Darius Tahir reports for KFF Health News that artificial intelligence (AI) in healthcare, which is supposed to save money, requires a lot of expensive humans. “Artificial intelligence systems require consistent monitoring and staffing to put in place and to keep them working well.”
“Government officials worry hospitals lack the resources to put these technologies through their paces. ‘I have looked far and wide,’ FDA Commissioner Robert Califf said at a recent agency panel on AI. ‘I do not believe there’s a single health system, in the United States, that’s capable of validating an AI algorithm that’s put into place in a clinical care system,’” Tahir writes.
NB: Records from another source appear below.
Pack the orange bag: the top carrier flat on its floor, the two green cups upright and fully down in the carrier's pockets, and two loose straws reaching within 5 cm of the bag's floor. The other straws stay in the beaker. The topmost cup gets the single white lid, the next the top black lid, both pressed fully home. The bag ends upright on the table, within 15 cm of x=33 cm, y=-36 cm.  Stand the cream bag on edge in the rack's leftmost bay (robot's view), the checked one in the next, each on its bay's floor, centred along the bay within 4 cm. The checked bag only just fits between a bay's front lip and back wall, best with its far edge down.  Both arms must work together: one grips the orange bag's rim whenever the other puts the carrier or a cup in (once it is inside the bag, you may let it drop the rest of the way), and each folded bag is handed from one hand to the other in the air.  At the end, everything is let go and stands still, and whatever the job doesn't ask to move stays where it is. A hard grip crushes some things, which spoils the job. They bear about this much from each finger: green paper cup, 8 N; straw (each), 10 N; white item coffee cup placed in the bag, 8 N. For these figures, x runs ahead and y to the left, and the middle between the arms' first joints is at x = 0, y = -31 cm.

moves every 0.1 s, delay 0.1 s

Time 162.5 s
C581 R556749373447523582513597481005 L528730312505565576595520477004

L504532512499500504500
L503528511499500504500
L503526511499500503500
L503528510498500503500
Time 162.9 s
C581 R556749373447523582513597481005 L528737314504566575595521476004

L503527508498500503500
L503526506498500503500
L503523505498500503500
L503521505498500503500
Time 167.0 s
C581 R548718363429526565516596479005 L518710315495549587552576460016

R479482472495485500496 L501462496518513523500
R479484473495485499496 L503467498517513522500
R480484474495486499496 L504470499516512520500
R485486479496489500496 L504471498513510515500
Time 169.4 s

The technology will become universal and profitable, tech experts predict. “The investment firm Bessemer Venture Partners has identified some 20 health-focused AI startups on track to make $10 million in revenue each in a year.”
However, Tahir notes that evaluating whether these products work and continue to work is rather challenging. “It’s not easy for hospitals and providers to select the best algorithms for their needs. The average doctor doesn’t have a supercomputer sitting around, and there is no Consumer Reports for AI.”
Minor errors due to AI can be damaging in healthcare. “A team at Stanford University tried using large language models (LLM)…to summarize patients’ medical history. They compared the results with what a physician would write. ‘Even in the best case, the models had a 35 percent error rate,’ said Stanford’s Shah,” Tahir remarks.
“Experts interviewed by KFF Health News floated the idea of artificial intelligence monitoring artificial intelligence, with some (human) data whiz monitoring both. All acknowledged that would require organizations to spend even more money — a tough ask given the realities of hospital budgets and the limited supply of AI tech specialists.”